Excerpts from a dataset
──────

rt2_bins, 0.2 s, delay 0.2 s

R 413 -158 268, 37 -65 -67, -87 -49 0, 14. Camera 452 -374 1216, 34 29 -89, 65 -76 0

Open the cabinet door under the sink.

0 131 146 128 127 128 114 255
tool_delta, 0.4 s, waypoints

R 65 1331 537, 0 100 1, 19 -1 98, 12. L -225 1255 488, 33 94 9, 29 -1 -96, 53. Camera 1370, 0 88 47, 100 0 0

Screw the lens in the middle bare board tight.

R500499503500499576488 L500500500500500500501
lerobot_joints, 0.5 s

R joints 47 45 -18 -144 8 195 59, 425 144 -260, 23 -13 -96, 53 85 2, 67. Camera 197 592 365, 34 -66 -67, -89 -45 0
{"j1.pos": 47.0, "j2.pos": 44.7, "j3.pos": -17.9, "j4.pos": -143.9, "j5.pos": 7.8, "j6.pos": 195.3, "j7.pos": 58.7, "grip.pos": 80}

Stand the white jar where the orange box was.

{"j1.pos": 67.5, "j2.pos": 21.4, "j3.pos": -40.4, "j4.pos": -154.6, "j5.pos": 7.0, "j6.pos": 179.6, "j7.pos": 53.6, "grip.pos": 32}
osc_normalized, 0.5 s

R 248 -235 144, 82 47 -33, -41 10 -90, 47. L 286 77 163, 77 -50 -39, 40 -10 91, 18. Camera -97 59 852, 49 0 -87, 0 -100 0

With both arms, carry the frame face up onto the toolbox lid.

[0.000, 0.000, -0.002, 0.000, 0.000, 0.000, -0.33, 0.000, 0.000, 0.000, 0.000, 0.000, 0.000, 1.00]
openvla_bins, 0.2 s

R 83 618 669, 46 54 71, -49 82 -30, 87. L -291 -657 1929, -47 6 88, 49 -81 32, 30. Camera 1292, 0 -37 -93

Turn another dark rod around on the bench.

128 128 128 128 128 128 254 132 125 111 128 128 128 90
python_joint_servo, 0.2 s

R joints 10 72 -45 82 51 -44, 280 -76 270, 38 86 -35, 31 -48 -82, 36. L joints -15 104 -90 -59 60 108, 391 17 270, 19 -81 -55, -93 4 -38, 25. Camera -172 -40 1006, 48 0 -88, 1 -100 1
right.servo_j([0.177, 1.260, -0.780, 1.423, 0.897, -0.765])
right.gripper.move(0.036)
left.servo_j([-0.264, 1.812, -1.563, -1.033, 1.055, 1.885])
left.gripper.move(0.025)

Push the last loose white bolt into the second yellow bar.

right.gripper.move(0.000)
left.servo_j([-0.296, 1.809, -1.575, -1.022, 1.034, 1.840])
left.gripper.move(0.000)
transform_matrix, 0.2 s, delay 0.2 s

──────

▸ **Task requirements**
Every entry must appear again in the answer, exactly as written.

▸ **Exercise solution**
rt2_bins, 0.2 s, delay 0.2 s

R 413 -158 268, 37 -65 -67, -87 -49 0, 14. Camera 452 -374 1216, 34 29 -89, 65 -76 0

Open the cabinet door under the sink.

0 131 146 128 127 128 114 255
tool_delta, 0.4 s, waypoints

R 65 1331 537, 0 100 1, 19 -1 98, 12. L -225 1255 488, 33 94 9, 29 -1 -96, 53. Camera 1370, 0 88 47, 100 0 0

Screw the lens in the middle bare board tight.

R500499503500499576488 L500500500500500500501
lerobot_joints, 0.5 s

R joints 47 45 -18 -144 8 195 59, 425 144 -260, 23 -13 -96, 53 85 2, 67. Camera 197 592 365, 34 -66 -67, -89 -45 0
{"j1.pos": 47.0, "j2.pos": 44.7, "j3.pos": -17.9, "j4.pos": -143.9, "j5.pos": 7.8, "j6.pos": 195.3, "j7.pos": 58.7, "grip.pos": 80}

Stand the white jar where the orange box was.

{"j1.pos": 67.5, "j2.pos": 21.4, "j3.pos": -40.4, "j4.pos": -154.6, "j5.pos": 7.0, "j6.pos": 179.6, "j7.pos": 53.6, "grip.pos": 32}
osc_normalized, 0.5 s

R 248 -235 144, 82 47 -33, -41 10 -90, 47. L 286 77 163, 77 -50 -39, 40 -10 91, 18. Camera -97 59 852, 49 0 -87, 0 -100 0

With both arms, carry the frame face up onto the toolbox lid.

[0.000, 0.000, -0.002, 0.000, 0.000, 0.000, -0.33, 0.000, 0.000, 0.000, 0.000, 0.000, 0.000, 1.00]
openvla_bins, 0.2 s

R 83 618 669, 46 54 71, -49 82 -30, 87. L -291 -657 1929, -47 6 88, 49 -81 32, 30. Camera 1292, 0 -37 -93

Turn another dark rod around on the bench.

128 128 128 128 128 128 254 132 125 111 128 128 128 90
python_joint_servo, 0.2 s

R joints 10 72 -45 82 51 -44, 280 -76 270, 38 86 -35, 31 -48 -82, 36. L joints -15 104 -90 -59 60 108, 391 17 270, 19 -81 -55, -93 4 -38, 25. Camera -172 -40 1006, 48 0 -88, 1 -100 1
right.servo_j([0.177, 1.260, -0.780, 1.423, 0.897, -0.765])
right.gripper.move(0.036)
left.servo_j([-0.264, 1.812, -1.563, -1.033, 1.055, 1.885])
left.gripper.move(0.025)

Push the last loose white bolt into the second yellow bar.

right.gripper.move(0.000)
left.servo_j([-0.296, 1.809, -1.575, -1.022, 1.034, 1.840])
left.gripper.move(0.000)
transform_matrix, 0.2 s, delay 0.2 s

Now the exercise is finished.